One reason maybe not to rely on QUDT is that it is developed by an organisation that does not seem to be a formal standards organisation. Their website does not say anything about their processes other than stating that the Board of Directors have the power of approval, but there is no visible community beyond that board.
Just as a minor comment, I browsed through the QUDT specification and could not find a definition of the semantic meaning of qudt:bytes: clicking on the link in http://www.qudt.org/doc/2017/DOC_SCHEMA-QUDT-DATATYPES-v2.0.html just tells you it is an owl:DatatypeProperty. Now it might be obvious -- "the number of bytes in the described resource" -- but I think it would be good practice to actually say that somewhere.
There is clearly an area that could has the potential for revision as part of future work beyond DCAT 2. As well as dcat:bytesize, there is the adjacent area of statistics for datasets as a whole (#84) which could pick up other "dimensions" (such a number of entities in some logical view of the dataset) beyond the size of the physical representation.
Tagging for future work, and moving to future milestone (alongside #84)
There was no further discussion on this issue since 2018, and DCAT 2 has not eventually included a dcat:size property.
@agbeltran , do you think we can close it?
Noting no objections, I'm closing this issue.
Most helpful comment
@riccardoAlbertoni The issue of granularity/scale -- whether the size is expressed in bytes, kilobytes, megabytes etc -- is really a case of trying to be helpful to people at the expense of efficiency of data. Creating a complex mechanism with an additional class to reduce the number of digits, e.g. from "1000000000" (bytes) to "1" (terabyte) will actually increase the number of bytes on the wire.

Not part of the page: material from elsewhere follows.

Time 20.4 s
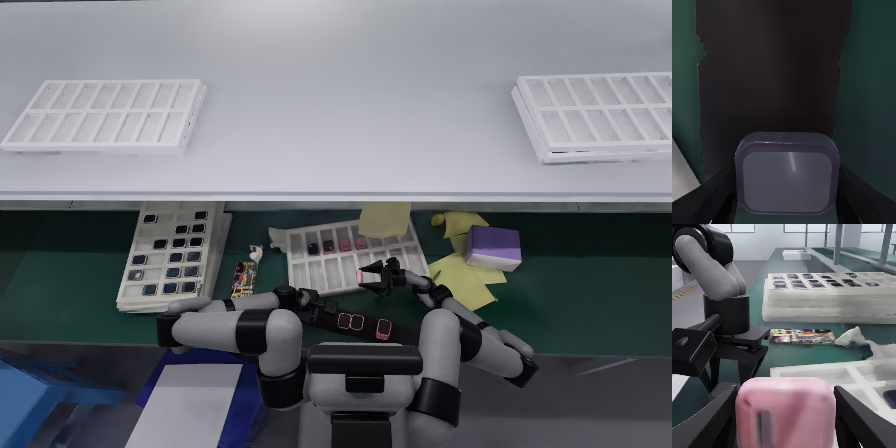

dcat:byteSize "1000000000000"is actually shorter than (inventing some properties)dcat:scaledSize [dcat:scale "TB" ; dcat:number "1"].The other thing is a potential requirement to express different _types_ of sizes, e.g. number of observations, number of rows in a spreadsheet, number of articles in a legal text etc. If there is a small number of such types, the VOID approach makes sense. If there are a large number of types, a structured approach should be better, which is what Data Cube does with
sdmx-attribute:unitMeasure.In my mind, in DCAT we're just talking about byte size so I don't see the need for a more complex approach.